Les grands cuipos, arbre typique de ces forêts tropicales sèches, abritent eux le perroquet de Guayaquil, l'un des symboles de la ville dont seuls 60 individus vivent encore en liberté, selon les experts.
Les champignons foisonnent. Certains sont pourpres ou gluants, d'autres noirs et fins, affublés du surnom de "doigt de l'homme mort" du fait de leur ressemblance avec des griffes semblant sortir de terre.
Au sud, la colline blanche est bordée d'une trentaine de lotissements d'un quartier de classes supérieures.
Sur le versant nord, c'est un autre monde, celui des bidonvilles du "Mont Sinaï" et de la "Cité de Dieu", les enclaves les plus pauvres d'une ville particulièrement inégalitaire, en proie aux violences du narcotrafic.
Ce secteur est le plus dangereux et les deux uniques gardes forestiers, sans armes, chargés de sa surveillance sont impuissants face aux incendies volontaires et aux squatteurs qui grignotent inexorablement la forêt avec leurs habitations de fortune.
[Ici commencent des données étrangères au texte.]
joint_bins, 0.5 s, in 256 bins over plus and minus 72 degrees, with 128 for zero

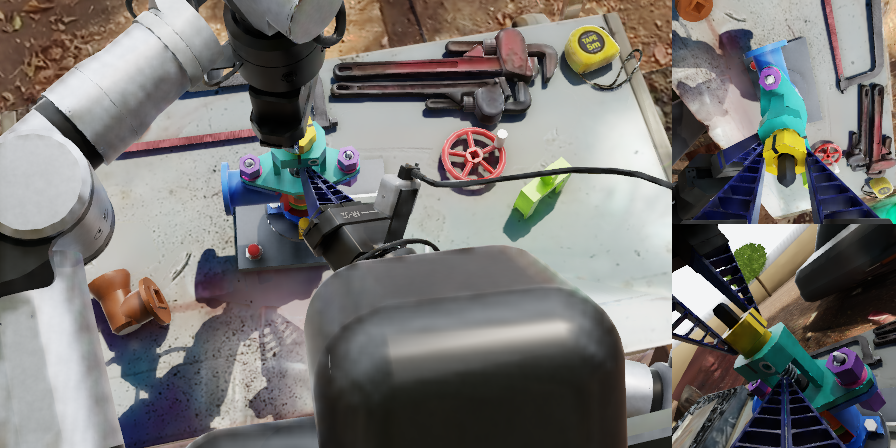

Si le poumon vert de la ville peine toujours plus à respirer sous la pression urbaine, ses visiteurs continuent à s'émerveiller de sa biodiversité.
"On est tombés sur un chat géant", s'éblouit Saul Vivero, chanceux vététiste qui a aperçu au hasard d'un sentier un jaguarondi, félin à longue queue et à la fourrure brune.
Aujourd'hui, touristes et promeneurs parcourent les sentiers de la réserve en tentant de photographier sa faune insaisissable.
En 2022, environ 13.000 personnes, dont 15% d'étrangers, ont visité la forêt, selon la Fondation Probosque.
La responsable du tourisme de la fondation, Romina Escudero, regrette cependant le manque de soutien de la municipalité. "Tout ce qu'ils ont fait, c'est mettre un panneau sur la route avec le nom de la forêt".